Milwaukee Press Club 'Excellence in Wisconsin Journalism' 2020 & 2021 Award Winners

Book Excerpt: The Hollowing Out of Wisconsin Farmland

spot_img

The following excerpt is from Wisconsin author Brian Reisinger’s “Land Rich, Cash Poor:
My Family’s Hope and the Untold History of the Disappearing American Farmer.”
Reisinger’s book weaves hidden history from the Great Depression to today with the four-
generation fight for survival of his own family on their farm in southern Wisconsin, revealing risks to the cost and health of our food, America’s security from foreign adversaries, and more. This excerpt from Chapter 7 has been edited for length and clarity.

My first memory with my dad was in our barn —a barn still standing to this day. I was three years old, sitting on a pile of shelled corn in a wheelbarrow my dad was pushing back and forth across the manger in front of our family’s milk cows. Light shone from the long overhead lights, and the heat of animals filled the barn, so that everything was golden and warm, the cows maternal and hungry before milking. With the girls mooing and the wheelbarrow squeaking, we rolled from one cow to the next, feeding each of them by hand.
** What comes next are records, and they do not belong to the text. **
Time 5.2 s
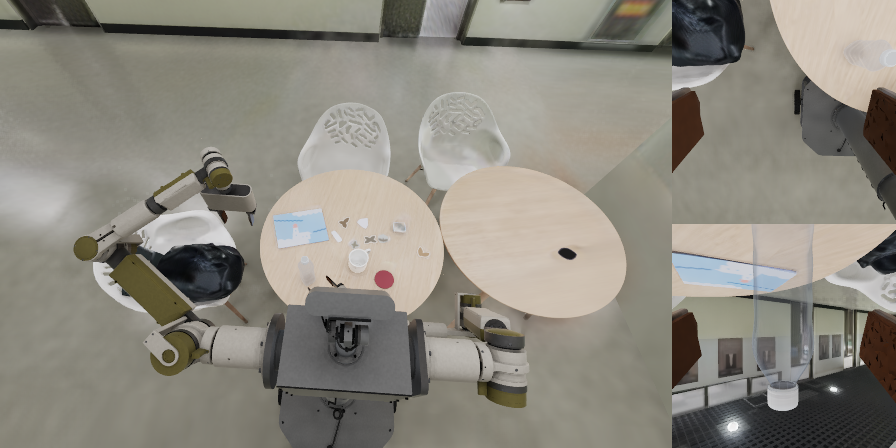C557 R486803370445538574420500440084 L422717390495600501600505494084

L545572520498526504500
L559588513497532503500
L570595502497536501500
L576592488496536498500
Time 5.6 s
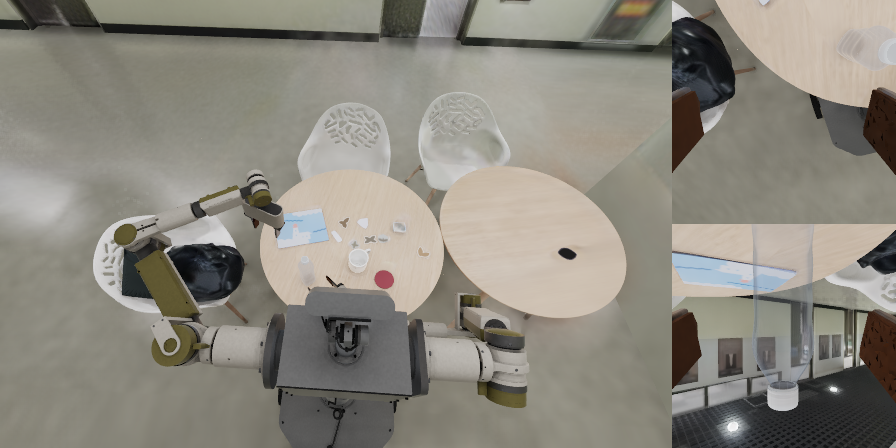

My dad was tanned on the arms and neck, and strong. He thought nothing of hauling wheelbarrows full of corn up and down the length of the barn, the added weight of his little boy along for the job. At each cow he plunged his large metal scoop into the pile and dumped her share of corn out into the manger. I did the same with a little plastic scoop, dipping into a pale of mineral that sat with me in the wheelbarrow.

Sprinkling each cow her ration of nutrients like pixie dust from Neverland. Every so often, my dad’s scoops would dig enough corn out from beneath me that it would give way, like the sands of time, and I’d tumble—one way or the other—as he worked the wheelbarrow handles just so, to balance the load and keep us rolling.

This is where we learned about the world. Me, and my sister, too, after she came along. Working with our dad, in whatever way our little hands could muster, in the barn and farmyard. Laughing as he hung us from the barn beams by our pants. Screaming as he squirted us with milk from a cow’s udder. Begging him, as he tried to get his work done, to tie us up with baler twine just one more time, to show him how we could escape no matter how tight he pretended to bind us. Watching as he and my mom did chores and tested milk quality and talked about crops together.

Drinking whole milk from a pitcher my mom dipped straight from the bulk tank in the milkhouse then carried to our kitchen table where breakfast was waiting for us all to eat together. Coming back to the barn at the oddest of hours to help pull a calf if its mother was struggling in labor, feeling it slide to the ground, my dad clearing its mouth and nostrils and watching, waiting to see if it would take its first breath—or fall lifeless.

“Come on gol’ dang you,” he’d say. “Come on now.”

We learned, too, in the fields beyond the farmyard where my dad would drive his old pickup, down through the valley, up onto sunny slopes where he had mowed rows of hay to make. Reaching down, he’d feel the fallen alfalfa with his hands, then look at the sky, deciding when it would be dry enough for him to come back through with the tractor to bale or chop his latest crop.

Work and weather and life and death. We learned each of these lessons, there in the dreams and safety of childhood, and each was destined to slip not only into the realities of adulthood, as all things do, but also into the peril of a vanishing way of life. This would be true no matter how badly we might wish it weren’t so, and laid bare with harsh honesty as my sister and I took our different paths. Paths that began in a Neverland that would one day depart from its natural law and disappear before our eyes.

***

American farm country in the late 1980s and 1990s was a dreamworld, an imaginary land in so many ways, not simply because of the innocence of childhood. And not because the fruits of a strong and relatively stable economy were not real, because they were. Farm life during this time was a dreamworld because it felt like a respite from the tumultuous decades that came before. Yet, for the hard-working families of the heartland that helped feed our country for centuries, it was a time of great danger and, for many, unseen extinction.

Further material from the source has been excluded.